How We Protect Your Data

  • Encrypted connections: All data transmitted over HTTPS with TLS encryption
  • Payment security: Card details handled entirely by Stripe—we never see or store them
  • Database security: Row-level access controls ensure you only see your own data
  • Data ownership: You can export or delete your data at any time

1. Introduction

This Privacy Policy is issued on behalf of Chain Brothers Pty Ltd, ABN 50 652 630 398 (the “Company,” “we,” “us,” or “our”) and governs all our products, including Build Stability, and our corporate websites. We are committed to protecting your privacy and ensuring that your personal information is handled in a safe and responsible manner.
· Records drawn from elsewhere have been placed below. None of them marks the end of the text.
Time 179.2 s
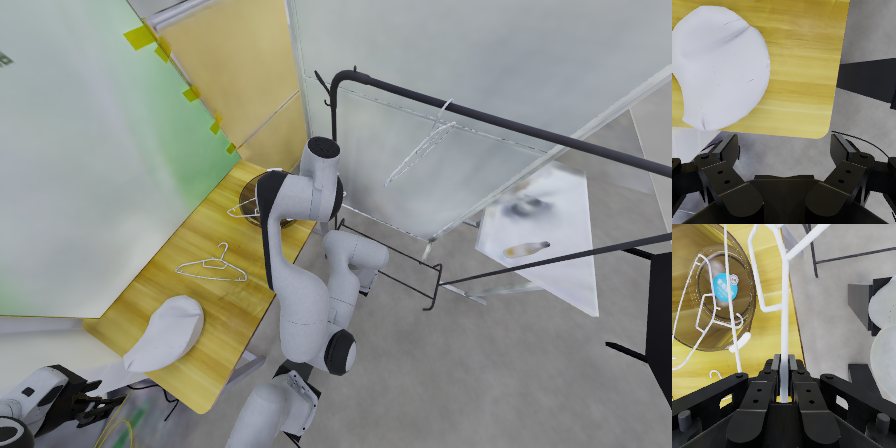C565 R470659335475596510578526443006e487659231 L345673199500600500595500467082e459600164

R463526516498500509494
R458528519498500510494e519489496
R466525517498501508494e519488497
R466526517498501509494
This Privacy Policy explains how we collect, use, disclose, and safeguard your information when you use our fitness business management platform (“the Platform”), available via web browser and mobile applications.

For the purposes of applicable privacy and data protection laws, Build Stability is the data controller for your account information (such as your name, email, and billing details). When you use the Platform to store information about your own clients, you are the data controller for that client data, and we act as a data processor on your behalf.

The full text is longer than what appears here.